» Developer guides / Hyperparameter Tuning / Getting started with KerasTuner

Getting started with KerasTuner

Authors: Luca Invernizzi, James Long, Francois Chollet, Tom O'Malley, Haifeng Jin
Date created: 2019/05/31
Last modified: 2021/06/07
Description: The basics of using KerasTuner to tune model hyperparameters.

View in Colab GitHub source


Setup

!pip install keras-tuner -q

Introduction

Here's how to perform hyperparameter tuning for a single-layer dense neural network using random search. First, we need to prepare the dataset -- let's use MNIST dataset as an example.

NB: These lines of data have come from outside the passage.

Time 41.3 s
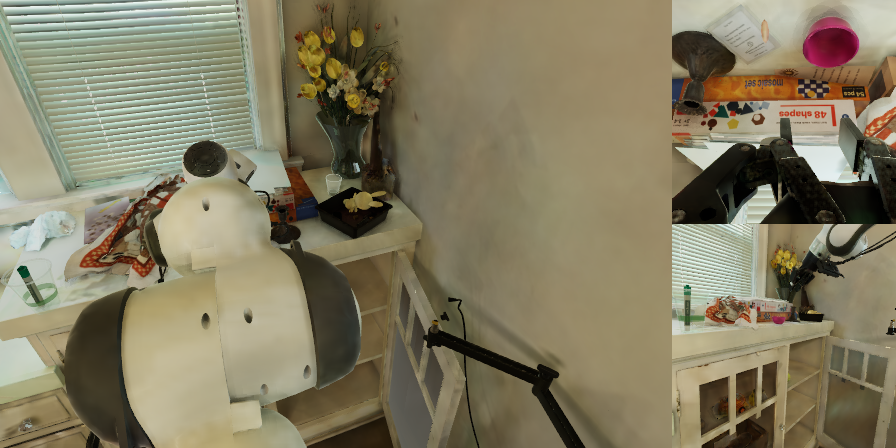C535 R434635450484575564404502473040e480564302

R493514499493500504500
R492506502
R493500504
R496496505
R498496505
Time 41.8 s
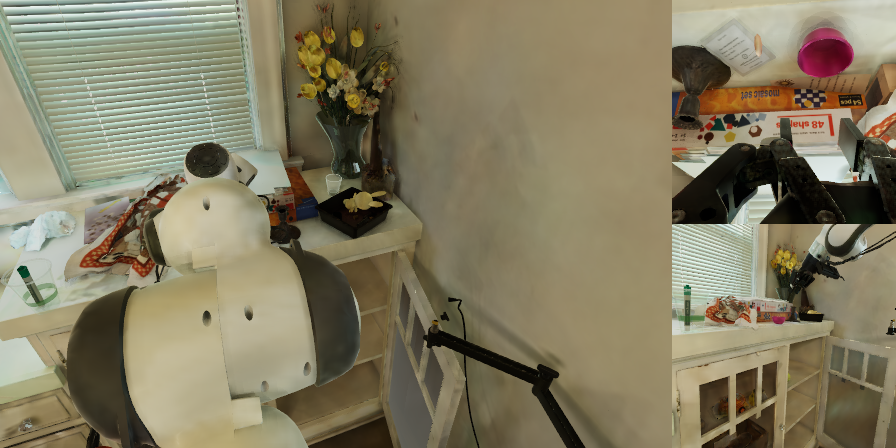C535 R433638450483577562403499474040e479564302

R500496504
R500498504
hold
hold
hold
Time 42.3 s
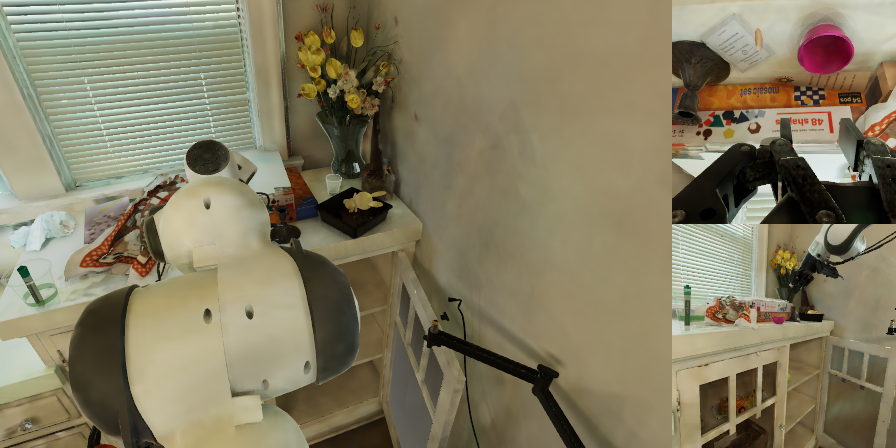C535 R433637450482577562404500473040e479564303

from tensorflow import keras
import numpy as np

(x, y), (x_test, y_test) = keras.datasets.mnist.load_data()

x_train = x[:-10000]
x_val = x[-10000:]
y_train = y[:-10000]
y_val = y[-10000:]

x_train = np.expand_dims(x_train, -1).astype("float32") / 255.0
x_val = np.expand_dims(x_val, -1).astype("float32") / 255.0
x_test = np.expand_dims(x_test, -1).astype("float32") / 255.0

num_classes = 10
y_train = keras.utils.to_categorical(y_train, num_classes)
y_val = keras.utils.to_categorical(y_val, num_classes)
y_test = keras.utils.to_categorical(y_test, num_classes)
Downloading data from https://storage.googleapis.com/tensorflow/tf-keras-datasets/mnist.npz
11493376/11490434 [==============================] - 0s 0us/step

Prepare a model-building function

Then, we define a model-building function. It takes an argument hp from which you can sample hyperparameters, such as hp.Int('units', min_value=32, max_value=512, step=32) (an integer from a certain range).

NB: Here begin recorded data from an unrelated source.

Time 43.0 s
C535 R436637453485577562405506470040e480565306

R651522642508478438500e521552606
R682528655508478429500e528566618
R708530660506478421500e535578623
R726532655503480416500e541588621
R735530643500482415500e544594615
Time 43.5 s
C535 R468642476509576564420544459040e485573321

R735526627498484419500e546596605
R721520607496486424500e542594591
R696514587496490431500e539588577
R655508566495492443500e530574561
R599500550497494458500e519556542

This function returns a compiled model.

from tensorflow.keras import layers
from keras_tuner import RandomSearch


def build_model(hp):
    model = keras.Sequential()
    model.add(layers.Flatten())
    model.add(
        layers.Dense(
            units=hp.Int("units", min_value=32, max_value=512, step=32),
            activation="relu",
        )
    )
    model.add(layers.Dense(10, activation="softmax"))
    model.compile(
        optimizer=keras.optimizers.Adam(
            hp.Choice("learning_rate", values=[1e-2, 1e-3, 1e-4])
        ),
        loss="categorical_crossentropy",
        metrics=["accuracy"],
    )
    return model

Next, let's instantiate a tuner. You should specify the model-building function, the name of the objective to optimize (whether to minimize or maximize is automatically inferred for built-in metrics), the total number of trials (max_trials) to test, and the number of models that should be built and fit for each trial (executions_per_trial).

We use the overwrite argument to control whether to overwrite the previous results in the same directory or resume the previous search instead. Here we set overwrite=True to start a new search and ignore any previous results.

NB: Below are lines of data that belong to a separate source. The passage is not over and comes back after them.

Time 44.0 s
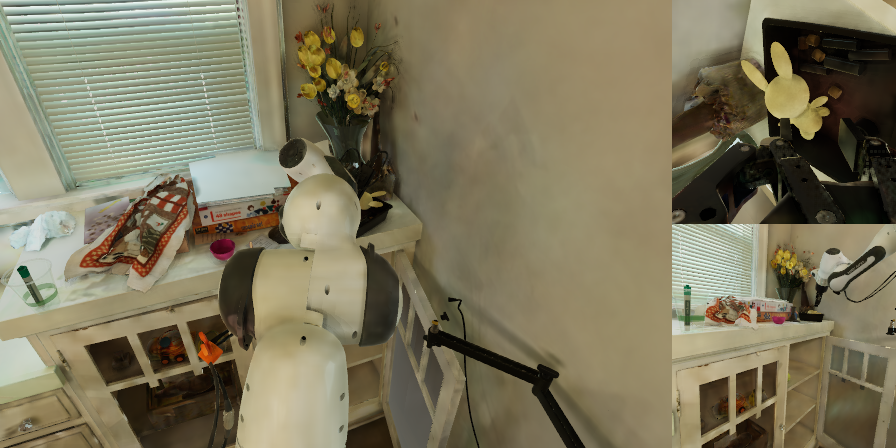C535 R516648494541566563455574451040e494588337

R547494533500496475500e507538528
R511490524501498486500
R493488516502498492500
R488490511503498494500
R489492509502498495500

Available tuners are RandomSearch, BayesianOptimization and Hyperband.

Note: the purpose of having multiple executions per trial is to reduce results variance and therefore be able to more accurately assess the performance of a model. If you want to get results faster, you could set executions_per_trial=1 (single round of training for each model configuration).

tuner = RandomSearch(
    build_model,
    objective="val_accuracy",
    max_trials=3,
    executions_per_trial=2,
    overwrite=True,
    directory="my_dir",
    project_name="helloworld",
)

You can print a summary of the search space:

tuner.search_space_summary()
Search space summary
Default search space size: 2
units (Int)
{'default': None, 'conditions': [], 'min_value': 32, 'max_value': 512, 'step': 32, 'sampling': None}
learning_rate (Choice)
{'default': 0.01, 'conditions': [], 'values': [0.01, 0.001, 0.0001], 'ordered': True}

Then, start the search for the best hyperparameter configuration. The call to search has the same signature as model.fit().

tuner.search(x_train, y_train, epochs=2, validation_data=(x_val, y_val))
Trial 3 Complete [00h 00m 18s]
val_accuracy: 0.9421000182628632
Best val_accuracy So Far: 0.9730499982833862
Total elapsed time: 00h 00m 48s
INFO:tensorflow:Oracle triggered exit

Here's what happens in search: models are built iteratively by calling the model-building function, which populates the hyperparameter space (search space) tracked by the hp object. The tuner progressively explores the space, recording metrics for each configuration.


Query the results

When search is over, you can retrieve the best model(s):

models = tuner.get_best_models(num_models=2)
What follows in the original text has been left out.